A strong dependency is one in which the value of a dependent field MUST be changed if another field is changed. For instance, suppose I have Quantity, Price, and ExtendedPrice, where ExtendedPrice is a calculation of the other two. If I change either Quantity or Price, the ExtendedPrice MUST be changed.

A weak dependency is one in which the value of a dependent field MAY be changed if another field is changed. City, State, and Zip are examples of weak dependencies. If I change a person's city, I may not have to change their state. They may have moved within the same state. Likewise, if I change the state, I may not have to change the city. There is, after all, a Grand Rapids, Michigan and Grand Rapids, Minnesota. The relationship between city and zip is even more complicated.
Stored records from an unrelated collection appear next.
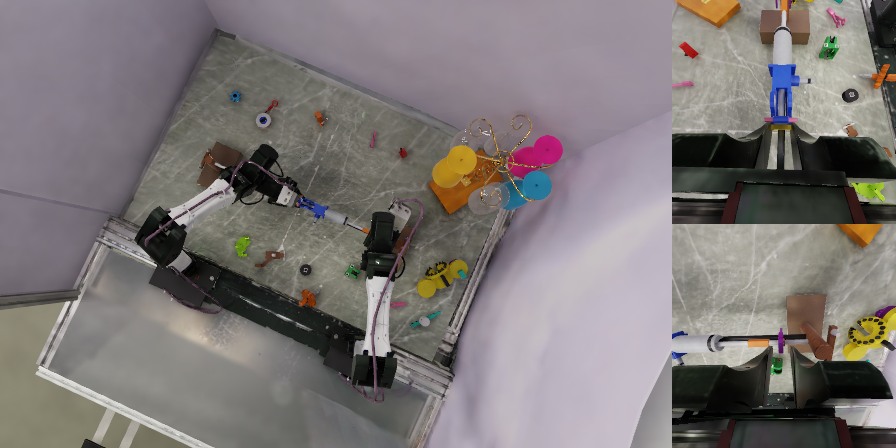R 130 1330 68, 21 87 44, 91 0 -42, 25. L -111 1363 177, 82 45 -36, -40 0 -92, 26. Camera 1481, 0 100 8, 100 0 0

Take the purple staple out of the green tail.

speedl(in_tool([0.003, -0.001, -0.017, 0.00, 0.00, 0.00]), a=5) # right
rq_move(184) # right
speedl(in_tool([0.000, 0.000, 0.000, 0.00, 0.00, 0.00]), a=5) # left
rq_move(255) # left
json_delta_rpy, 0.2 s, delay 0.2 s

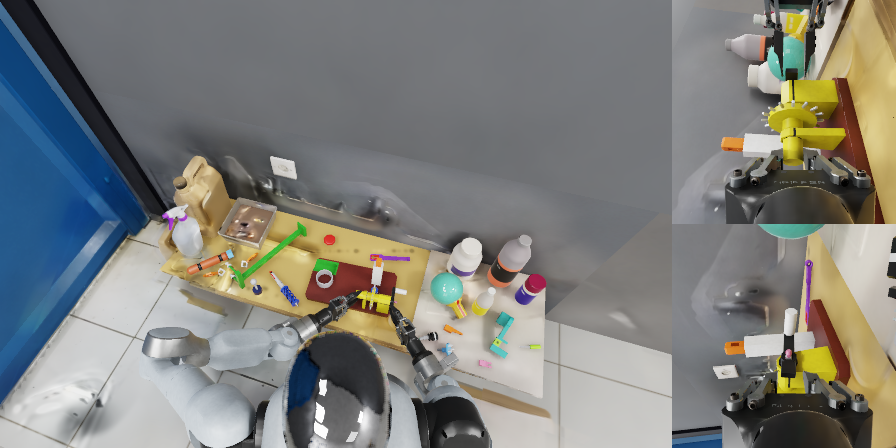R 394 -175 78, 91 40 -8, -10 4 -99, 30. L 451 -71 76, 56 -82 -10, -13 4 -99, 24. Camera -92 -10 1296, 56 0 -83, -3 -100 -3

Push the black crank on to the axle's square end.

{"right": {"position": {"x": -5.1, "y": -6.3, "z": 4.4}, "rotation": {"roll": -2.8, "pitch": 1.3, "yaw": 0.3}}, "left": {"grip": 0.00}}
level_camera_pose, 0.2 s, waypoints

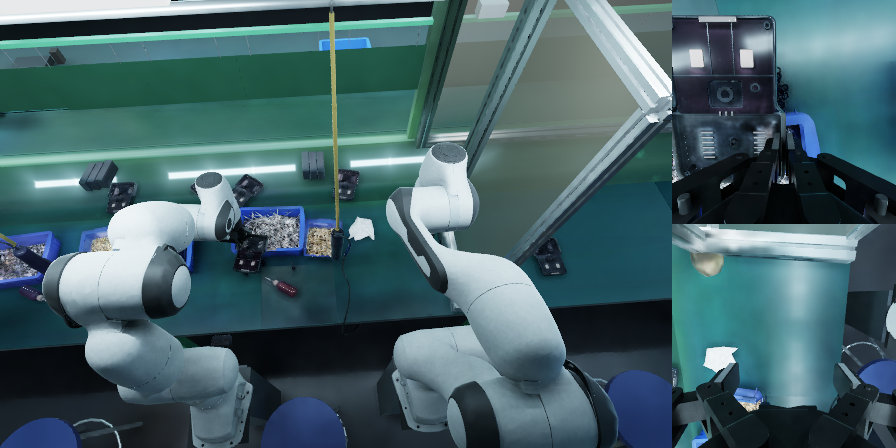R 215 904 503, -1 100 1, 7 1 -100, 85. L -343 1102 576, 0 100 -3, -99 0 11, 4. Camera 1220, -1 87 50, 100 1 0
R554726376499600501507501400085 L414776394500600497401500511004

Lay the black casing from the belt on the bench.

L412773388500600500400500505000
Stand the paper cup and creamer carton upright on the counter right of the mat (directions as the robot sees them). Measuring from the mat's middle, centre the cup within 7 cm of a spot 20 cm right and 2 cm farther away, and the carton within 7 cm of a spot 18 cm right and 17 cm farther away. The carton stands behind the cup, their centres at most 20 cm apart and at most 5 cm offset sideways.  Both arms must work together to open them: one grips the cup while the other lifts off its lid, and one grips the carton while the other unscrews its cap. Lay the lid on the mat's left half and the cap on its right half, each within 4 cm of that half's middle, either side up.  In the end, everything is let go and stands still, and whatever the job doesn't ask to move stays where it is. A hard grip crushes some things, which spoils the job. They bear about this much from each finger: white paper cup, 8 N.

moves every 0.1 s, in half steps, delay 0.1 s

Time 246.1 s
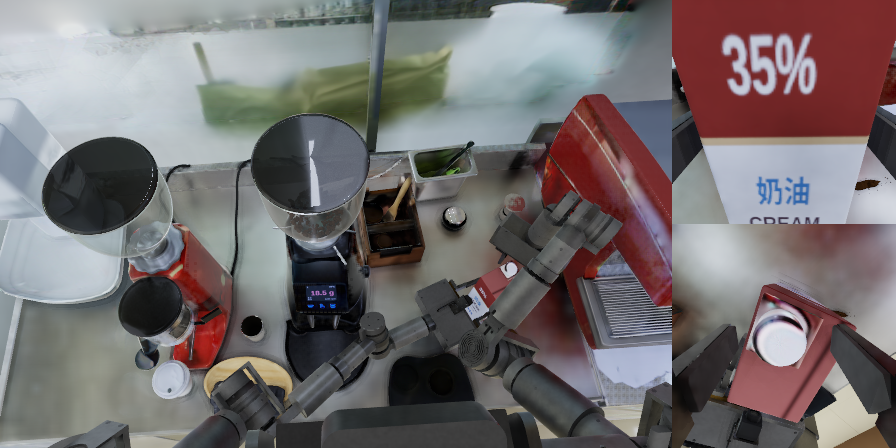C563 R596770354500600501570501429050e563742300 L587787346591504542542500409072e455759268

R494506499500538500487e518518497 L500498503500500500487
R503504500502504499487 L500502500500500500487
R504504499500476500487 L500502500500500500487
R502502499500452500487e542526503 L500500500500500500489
Now, it is possible to represent these fields in a fully normalized fashion, but I contend that it is more trouble for very little gain. There are two main reasons for normalizing data: minimize redundant data and maximize data integrity. Both of these can be achieved by using lookup tables for City and State without trying to represent the relationship between the two. A zip code could be mis-typed, of course, but it could also be mis-selected from a list, so to my mind there's no real reason to have a lookup table.

If you did normalize these fields, you could have a selection process that would present all possible combinations of values if you selected the City. For instance, if you had a combo box for City, you could have cascading combo boxes to select only the appropriate States and Zip codes. But it would be just as easy to mis-select the right value from this list as it would be to mis-select from independent lookup tables. And, of course, you'd have to create and maintain these relationships.

Therefore, normalizing City, State, and Zip adds a complication to your data model for very little gain, and in my opinion, is a good example of when to denormalize.